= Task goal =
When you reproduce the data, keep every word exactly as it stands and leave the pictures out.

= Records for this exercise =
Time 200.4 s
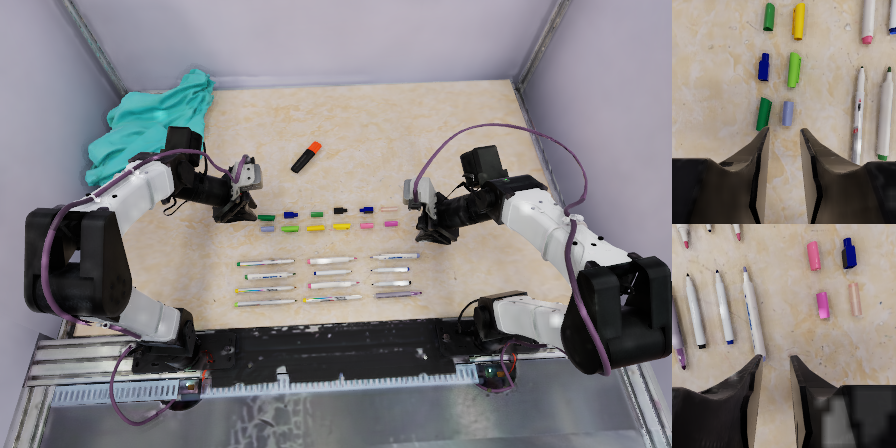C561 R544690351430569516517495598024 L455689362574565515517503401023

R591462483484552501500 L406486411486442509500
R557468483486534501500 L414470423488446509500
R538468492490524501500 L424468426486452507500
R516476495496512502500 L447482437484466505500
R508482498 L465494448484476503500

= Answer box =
Time 200.4 s
C561 R544690351430569516517495598024 L455689362574565515517503401023

R591462483484552501500 L406486411486442509500
R557468483486534501500 L414470423488446509500
R538468492490524501500 L424468426486452507500
R516476495496512502500 L447482437484466505500
R508482498 L465494448484476503500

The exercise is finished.